Esculapio Mitiríades Torquemada de la Cueva
Ugh. Bow ties. No.
Lazycrockett
Without the glasses and dressed down they look like porn star Conner Habib.
Mike
I love them.
And for the dipsticks above, I can see why you’d be turned-off … these guys are exceptionally intelligent, funny, and handsome, and, dammit, they’re achieving fame and success because of real talent. They’re totally not your type.
Riker
@Esculapio Mitiríades Torquemada de la Cueva: Bow ties are cool.
mike128
It sounds like they might be achieving fame because they are twins and willing to camp it up for an audience that still wants gays to be entertainment.
Evan Mulvihill
@Mike: Co-sign.
Bryan
I’m surprised at the bitterness in the majority of the comments.
Anyways, all I have to say is, it’s quite unfortunate they’re only into older men 🙁
Esculapio Mitiríades Torquemada de la Cueva
@Riker: Are they? To me they look affected and weirdly desexualizing. But that’s, admittedly, just me.
Top to Bottom
The reactions to this post just proved my theory accurate:
Gays hate smart gay people.
What is wrong with all of you? Not only are they brilliant, but very pleasant. I chatted with them on Grindr once.
Esculapio Mitiríades Torquemada de la Cueva
@Top to Bottom: So you think a dozen comments on Queerty are enough to “prove” a “theory” about homosexuals as a whole? Some “intellectual” you are.
TommyOC
@Riker: So is a nice fez.
As for this article, there are plenty of uber-talented, uber-cute designers out there who, for some reason, aren’t getting attention on queerty. Why is that?
Is it because…
1) They don’t have a twin?
2) They don’t reside in Brooklyn? (Which is “our favorite borough”… whose? The San Francisco-based company that owns you?)
Not “everyone” is in love with people they’ve never heard of. I guess, unless, “everyone” is the self-important Brooklyn set that is so utterly convinced that if you’re not one of them, you’re a nobody.
Over it.
CBRad
@Top to Bottom: Yeah, but you’re probably not from NYC either, so any out-of-towner who moves here you’ll say is “smart” as part of the fantasy.
Riker
@TommyOC: I’m glad someone got the reference. And yes, fezzes are cool as well. And Stetsons.
Top to Bottom
@Esculapio Mitiríades Torquemada de la Cueva: Um. Not just this article. Not just this blog. Every time a smart gay is in the news, gay folks pitch a snit. In case you’ve forgotten, you responded to an article about a couple of brilliant guys and their accomplishments by criticizing their fashion sense and sex appeal. Supporting evidence.

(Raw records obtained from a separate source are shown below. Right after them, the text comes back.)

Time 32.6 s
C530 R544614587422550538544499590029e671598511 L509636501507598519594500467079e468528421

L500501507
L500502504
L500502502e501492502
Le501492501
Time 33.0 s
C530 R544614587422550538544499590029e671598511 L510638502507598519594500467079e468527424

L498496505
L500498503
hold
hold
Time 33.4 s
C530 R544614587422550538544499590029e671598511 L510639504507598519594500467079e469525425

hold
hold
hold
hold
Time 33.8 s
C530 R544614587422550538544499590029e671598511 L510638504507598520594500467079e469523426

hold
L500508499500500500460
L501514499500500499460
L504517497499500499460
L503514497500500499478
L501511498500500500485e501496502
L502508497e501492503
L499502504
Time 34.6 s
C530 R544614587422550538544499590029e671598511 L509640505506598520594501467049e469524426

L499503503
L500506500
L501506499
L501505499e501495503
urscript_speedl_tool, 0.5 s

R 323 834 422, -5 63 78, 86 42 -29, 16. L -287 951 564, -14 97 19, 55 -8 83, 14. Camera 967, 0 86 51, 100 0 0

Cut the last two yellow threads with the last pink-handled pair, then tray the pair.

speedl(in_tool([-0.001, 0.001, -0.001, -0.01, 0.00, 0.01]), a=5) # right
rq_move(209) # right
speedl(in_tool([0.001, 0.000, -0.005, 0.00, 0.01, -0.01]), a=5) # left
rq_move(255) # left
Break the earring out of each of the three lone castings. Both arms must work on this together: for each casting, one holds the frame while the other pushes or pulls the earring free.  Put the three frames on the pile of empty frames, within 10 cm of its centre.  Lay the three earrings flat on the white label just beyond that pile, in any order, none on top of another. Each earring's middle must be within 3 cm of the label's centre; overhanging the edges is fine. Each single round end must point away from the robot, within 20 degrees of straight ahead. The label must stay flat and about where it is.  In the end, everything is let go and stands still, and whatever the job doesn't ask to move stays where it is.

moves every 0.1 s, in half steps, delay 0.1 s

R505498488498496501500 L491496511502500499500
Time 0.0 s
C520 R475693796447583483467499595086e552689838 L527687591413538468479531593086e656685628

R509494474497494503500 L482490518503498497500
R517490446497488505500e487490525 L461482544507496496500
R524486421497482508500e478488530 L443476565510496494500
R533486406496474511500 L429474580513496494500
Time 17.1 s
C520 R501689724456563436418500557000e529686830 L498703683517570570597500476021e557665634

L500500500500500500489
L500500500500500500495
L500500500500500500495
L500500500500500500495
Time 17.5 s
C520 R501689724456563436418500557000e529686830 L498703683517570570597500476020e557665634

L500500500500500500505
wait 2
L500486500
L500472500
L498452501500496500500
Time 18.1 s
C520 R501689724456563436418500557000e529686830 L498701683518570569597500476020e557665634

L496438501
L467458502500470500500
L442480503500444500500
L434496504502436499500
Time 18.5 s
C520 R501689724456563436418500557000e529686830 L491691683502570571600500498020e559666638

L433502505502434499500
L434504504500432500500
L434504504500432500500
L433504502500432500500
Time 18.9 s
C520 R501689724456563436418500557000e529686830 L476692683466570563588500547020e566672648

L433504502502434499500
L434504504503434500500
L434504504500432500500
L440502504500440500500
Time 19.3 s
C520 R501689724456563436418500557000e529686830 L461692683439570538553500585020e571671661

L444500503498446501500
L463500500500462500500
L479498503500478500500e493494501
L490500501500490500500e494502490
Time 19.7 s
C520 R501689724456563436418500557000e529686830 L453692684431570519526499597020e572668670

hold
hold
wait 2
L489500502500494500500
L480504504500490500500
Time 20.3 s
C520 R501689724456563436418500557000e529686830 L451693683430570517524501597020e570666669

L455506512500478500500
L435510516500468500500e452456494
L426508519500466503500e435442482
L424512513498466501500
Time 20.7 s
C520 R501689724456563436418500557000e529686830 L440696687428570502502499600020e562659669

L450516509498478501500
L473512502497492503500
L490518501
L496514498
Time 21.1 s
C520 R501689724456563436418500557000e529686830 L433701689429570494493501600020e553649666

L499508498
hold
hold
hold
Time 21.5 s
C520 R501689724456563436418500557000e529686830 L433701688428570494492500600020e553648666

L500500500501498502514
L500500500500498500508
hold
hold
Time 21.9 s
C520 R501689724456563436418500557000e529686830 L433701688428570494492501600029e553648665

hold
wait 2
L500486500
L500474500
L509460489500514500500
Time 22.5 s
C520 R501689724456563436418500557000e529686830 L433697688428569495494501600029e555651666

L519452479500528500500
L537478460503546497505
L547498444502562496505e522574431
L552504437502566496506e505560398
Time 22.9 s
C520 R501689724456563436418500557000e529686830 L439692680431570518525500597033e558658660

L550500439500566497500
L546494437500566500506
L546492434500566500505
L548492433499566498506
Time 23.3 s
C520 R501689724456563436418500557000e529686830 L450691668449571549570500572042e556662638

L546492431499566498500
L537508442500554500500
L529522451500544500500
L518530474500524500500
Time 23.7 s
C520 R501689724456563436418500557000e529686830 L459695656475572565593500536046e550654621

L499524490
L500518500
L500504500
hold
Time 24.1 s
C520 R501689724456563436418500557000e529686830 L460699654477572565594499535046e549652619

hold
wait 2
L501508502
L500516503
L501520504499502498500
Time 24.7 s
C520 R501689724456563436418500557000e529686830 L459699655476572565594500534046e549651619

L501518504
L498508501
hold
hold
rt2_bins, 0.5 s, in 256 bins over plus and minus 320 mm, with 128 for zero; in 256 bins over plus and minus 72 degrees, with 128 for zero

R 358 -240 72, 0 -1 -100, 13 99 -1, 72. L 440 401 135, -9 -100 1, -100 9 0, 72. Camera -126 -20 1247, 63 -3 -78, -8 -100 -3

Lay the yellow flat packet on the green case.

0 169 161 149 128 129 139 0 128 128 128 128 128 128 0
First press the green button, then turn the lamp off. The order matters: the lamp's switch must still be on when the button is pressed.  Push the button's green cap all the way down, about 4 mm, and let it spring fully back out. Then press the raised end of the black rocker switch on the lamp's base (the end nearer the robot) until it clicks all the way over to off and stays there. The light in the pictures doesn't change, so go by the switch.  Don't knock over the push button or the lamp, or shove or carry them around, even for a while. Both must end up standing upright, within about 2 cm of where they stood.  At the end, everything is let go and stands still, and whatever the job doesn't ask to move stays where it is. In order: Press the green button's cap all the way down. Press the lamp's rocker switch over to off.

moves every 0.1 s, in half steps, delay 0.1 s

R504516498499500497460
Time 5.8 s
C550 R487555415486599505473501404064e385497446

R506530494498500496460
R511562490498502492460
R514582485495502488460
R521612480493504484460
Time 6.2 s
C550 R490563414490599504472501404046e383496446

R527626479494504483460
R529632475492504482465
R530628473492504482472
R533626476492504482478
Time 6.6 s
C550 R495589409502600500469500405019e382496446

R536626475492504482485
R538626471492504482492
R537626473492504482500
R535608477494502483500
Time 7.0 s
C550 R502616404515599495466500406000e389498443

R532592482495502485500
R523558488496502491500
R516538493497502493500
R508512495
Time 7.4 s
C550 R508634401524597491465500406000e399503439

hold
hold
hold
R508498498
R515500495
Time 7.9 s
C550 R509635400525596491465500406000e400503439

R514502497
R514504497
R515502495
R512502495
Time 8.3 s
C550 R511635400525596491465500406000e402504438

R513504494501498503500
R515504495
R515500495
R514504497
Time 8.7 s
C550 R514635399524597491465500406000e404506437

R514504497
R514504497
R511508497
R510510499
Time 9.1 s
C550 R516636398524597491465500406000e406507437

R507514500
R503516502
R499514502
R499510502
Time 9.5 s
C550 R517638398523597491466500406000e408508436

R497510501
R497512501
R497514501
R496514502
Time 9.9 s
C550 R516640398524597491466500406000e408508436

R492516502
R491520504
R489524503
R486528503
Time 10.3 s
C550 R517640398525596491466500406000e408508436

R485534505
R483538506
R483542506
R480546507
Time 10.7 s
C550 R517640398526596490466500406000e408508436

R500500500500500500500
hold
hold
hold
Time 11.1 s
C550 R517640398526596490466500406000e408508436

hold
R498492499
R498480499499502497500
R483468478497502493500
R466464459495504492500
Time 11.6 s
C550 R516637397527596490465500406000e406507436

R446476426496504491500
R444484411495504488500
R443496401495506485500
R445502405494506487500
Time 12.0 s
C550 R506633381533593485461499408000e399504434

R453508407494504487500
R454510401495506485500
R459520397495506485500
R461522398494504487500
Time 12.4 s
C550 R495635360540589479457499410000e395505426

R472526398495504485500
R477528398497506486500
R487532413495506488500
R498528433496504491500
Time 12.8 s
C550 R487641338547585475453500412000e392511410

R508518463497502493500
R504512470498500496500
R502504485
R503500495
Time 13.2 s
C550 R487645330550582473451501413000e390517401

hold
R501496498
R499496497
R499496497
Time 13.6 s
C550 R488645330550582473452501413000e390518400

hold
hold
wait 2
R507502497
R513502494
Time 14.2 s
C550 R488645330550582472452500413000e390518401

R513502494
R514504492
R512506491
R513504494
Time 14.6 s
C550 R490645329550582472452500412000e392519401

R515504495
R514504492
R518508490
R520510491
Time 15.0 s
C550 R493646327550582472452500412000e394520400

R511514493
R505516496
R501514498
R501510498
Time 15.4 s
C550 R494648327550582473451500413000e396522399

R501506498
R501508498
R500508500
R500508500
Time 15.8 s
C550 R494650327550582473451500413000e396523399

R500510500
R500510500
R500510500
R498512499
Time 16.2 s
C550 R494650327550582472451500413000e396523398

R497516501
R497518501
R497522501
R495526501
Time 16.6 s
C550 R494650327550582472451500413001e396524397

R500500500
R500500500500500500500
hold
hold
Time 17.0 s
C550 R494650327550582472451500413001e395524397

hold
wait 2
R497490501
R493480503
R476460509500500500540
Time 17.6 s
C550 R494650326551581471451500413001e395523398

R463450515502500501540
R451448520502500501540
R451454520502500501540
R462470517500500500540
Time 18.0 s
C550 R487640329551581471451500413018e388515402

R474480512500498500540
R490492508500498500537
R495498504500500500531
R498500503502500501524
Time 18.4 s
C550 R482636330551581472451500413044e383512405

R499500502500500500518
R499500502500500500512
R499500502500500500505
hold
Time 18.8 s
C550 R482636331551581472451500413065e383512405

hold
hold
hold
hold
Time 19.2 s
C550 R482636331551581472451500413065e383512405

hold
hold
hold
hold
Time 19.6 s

@CBRad: Nope. I live here.
Esculapio Mitiríades Torquemada de la Cueva
@Top to Bottom: I actually said nothing about them. I talked about bow ties. Which I don’t like on any man.
ron
Just more fame-whores with a publicist.
Mike
LOLZ at the “gays hate smart successful gays” comments. I’m smart and successful and I still don’t like them. What now?
Glenn
Sorry but they look like they’re obnoxious, super high maintenance pain in the ass pretending to have class. Bow-ties at 27, get a life and slide down your “successful unicorn.” Why can’t they afford an apartment in the city with their joint accounts making apps for Martha Stewart?
toferdavid
i think that they are adorable.
mike128
just because you wear a bow tie doesn’t meant you’re smart. or creative for that matter.
sck
As a matter of fact, that are not obnoxious, high maintenance and classless at all. They are approachable, helpful, smart, sensible people that grew up being both gay and twins – which was a lot to deal with. They turned what is a social and cultural burden into an edge to help themselves get noticed in a highly competitive field. Stop being jealous.
Eric
@Top@Top to Bottom: Word, but I think it’s less that we hate smart gays and more that we’re jealous.
@Esculapio Mitiríades Torquemada de la Cueva: Too many quotation marks.